Roxburgh Milkins’ Charles van der Lande considers how it should be approached and gives some tips for surviving the process.

Is due diligence inevitable?
Any prospective buyer of a business should want to be sure as possible that the business is worth what they are paying for it. It is therefore understandable that they will want to kick the tyres and carry out some investigations about the business, its assets and people. 

If you want to sell your business it is possible that you will find a buyer who is willing and has the money to just write a cheque without doing due diligence. However, especially in these economically difficult times, buyers like this will be few and far between.

Five tips for surviving due diligence for sellers

· Assume it will take time and be comprehensive. If sellers start with this mindset then they can prepare accordingly and are less likely to be frustrated

· Put yourself in the buyer's shoes. A seller should ask itself what questions a buyer is likely to ask and make sure that these questions can be answered 

· Get organised early. Prepare early, well before potential purchasers are approached

· Resource it. Assume due diligence will take time and then work out who is going to be responsible for fielding the different questions that will come in

· Present solutions. If there is a problem area, either resolve it or present a solution at the outset

We often find that even if some people on the buyer side are willing to proceed with minimal due diligence (perhaps a director who is championing the deal at a commercial level) often they are unable to do so because others (funders, shareholders and the main board) require thorough due diligence. So don’t just accept at face value any assertion that due diligence will be 'light touch' or 'limited' – make sure all stakeholders on the buying side agree with this.
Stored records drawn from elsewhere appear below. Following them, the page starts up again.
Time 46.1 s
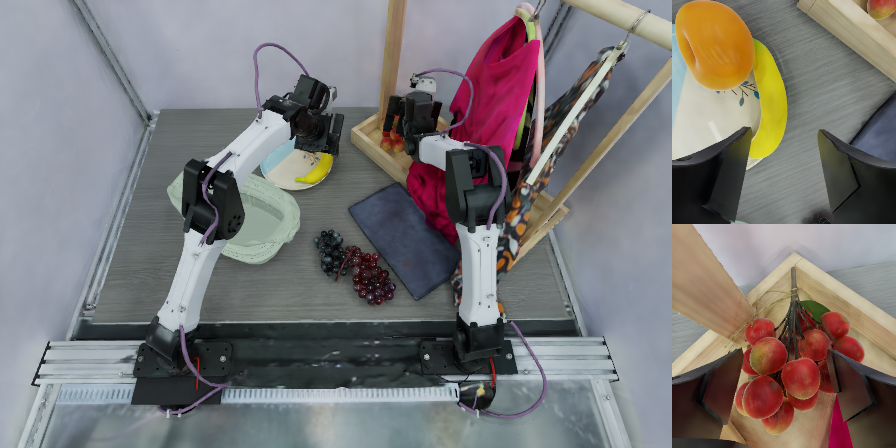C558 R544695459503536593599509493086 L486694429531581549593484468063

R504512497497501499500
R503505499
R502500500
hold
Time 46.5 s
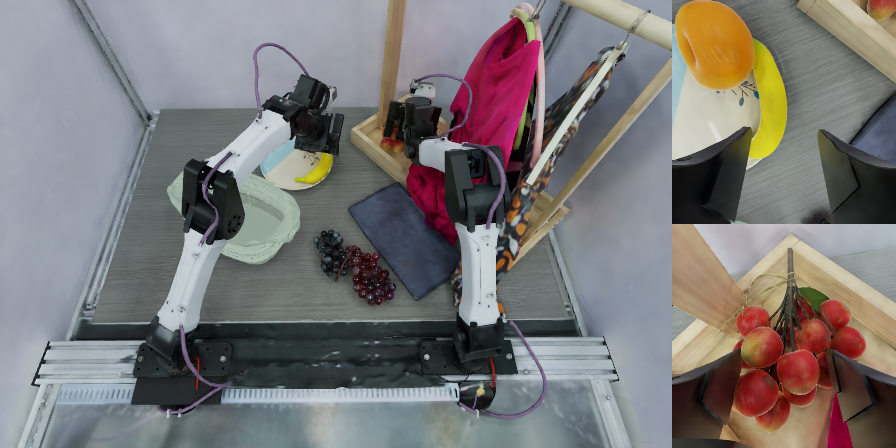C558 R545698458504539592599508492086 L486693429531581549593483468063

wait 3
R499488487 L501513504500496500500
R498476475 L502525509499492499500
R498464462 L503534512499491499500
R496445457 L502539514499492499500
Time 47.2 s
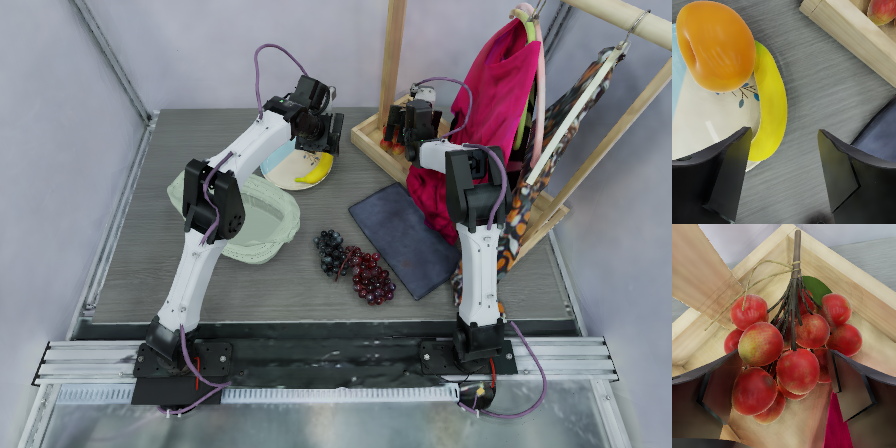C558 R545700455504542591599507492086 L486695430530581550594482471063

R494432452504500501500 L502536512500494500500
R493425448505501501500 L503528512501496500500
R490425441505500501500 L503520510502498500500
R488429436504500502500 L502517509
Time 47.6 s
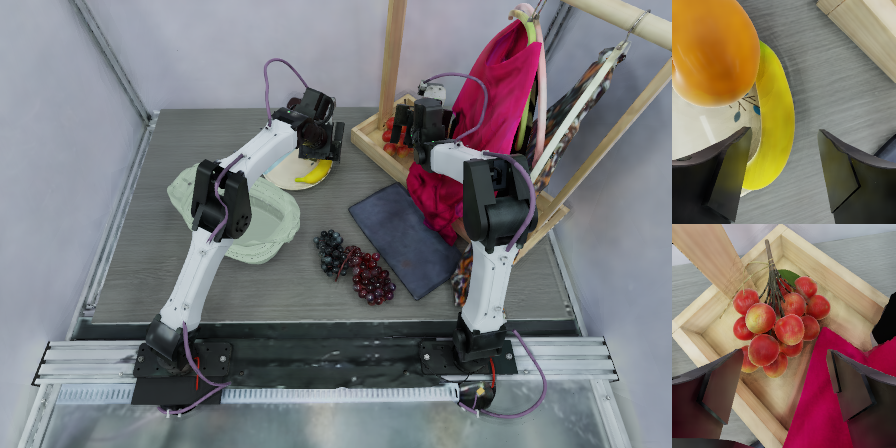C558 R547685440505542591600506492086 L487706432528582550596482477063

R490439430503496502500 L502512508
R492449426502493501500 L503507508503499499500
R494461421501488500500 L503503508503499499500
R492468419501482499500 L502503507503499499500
What the reality of due diligence often is
Due diligence can certainly be a painful process for buyers and sellers alike: it can consume a lot of time and result in high professional fees. We have been involved in plenty of deals where this has created friction between the parties: "why is your lawyer/accountant asking this irrelevant question – can’t we just get on and sign the deal?", or "why is it difficult to provide this basic information which you should have at your fingertips?"

In addition, it's a common complaint that the only persons who receive value from the due diligence process are the professional advisers who conduct it, with the sellers, buyers and target business, having got little of genuine use from the process.
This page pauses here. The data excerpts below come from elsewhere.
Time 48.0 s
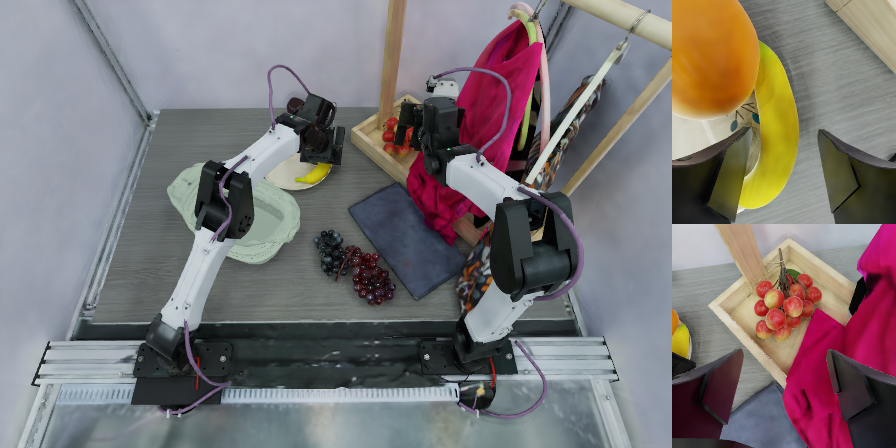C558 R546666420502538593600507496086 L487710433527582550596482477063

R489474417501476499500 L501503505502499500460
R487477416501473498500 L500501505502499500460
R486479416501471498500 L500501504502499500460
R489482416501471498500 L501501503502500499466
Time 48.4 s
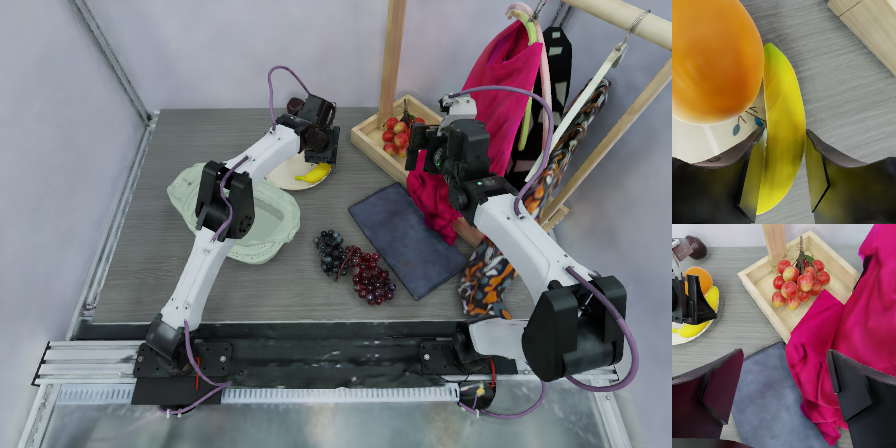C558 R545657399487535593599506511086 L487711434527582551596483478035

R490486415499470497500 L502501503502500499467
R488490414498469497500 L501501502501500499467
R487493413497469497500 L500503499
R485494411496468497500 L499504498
Collaboration not confrontation
Sellers should assume from the outset that any buyer is going to want to investigate every element of the business and will only proceed if they have all the information that they need. If a seller does this then his interests are likely to be aligned with those of the buyer: they both have the aim of all relevant information being in the open.   

A buyer who is invited to see everything about a business is likely to have confidence that the seller has nothing to hide and, as a result, trust between the parties should grow. In contrast, if you have a seller who is unwilling or unable to provide information the opposite is likely to happen and it may actually mean that a buyer feels it needs to conduct more thorough due diligence.

Cracking old chestnuts
Sellers are sometimes tempted to assume that a buyer won’t find out or won’t be bothered about a particular issue. Sometimes this turns out to be right but, if it isn’t, the consequences can be significant – the buyer can decide not to proceed or the deal terms can change significantly.

From a legal perspective, we find that the same issues come up time and time again which cause problems in due diligence. Often these issues are ignored or overlooked until late in the sale process.  When this happens, mistrust between the parties can creep in and renegotiation of deal terms and price reductions become much more likely. Whereas, if the issues are identified and dealt with up front it is often possible for them to be resolved in a way which does not disrupt the deal process or terms.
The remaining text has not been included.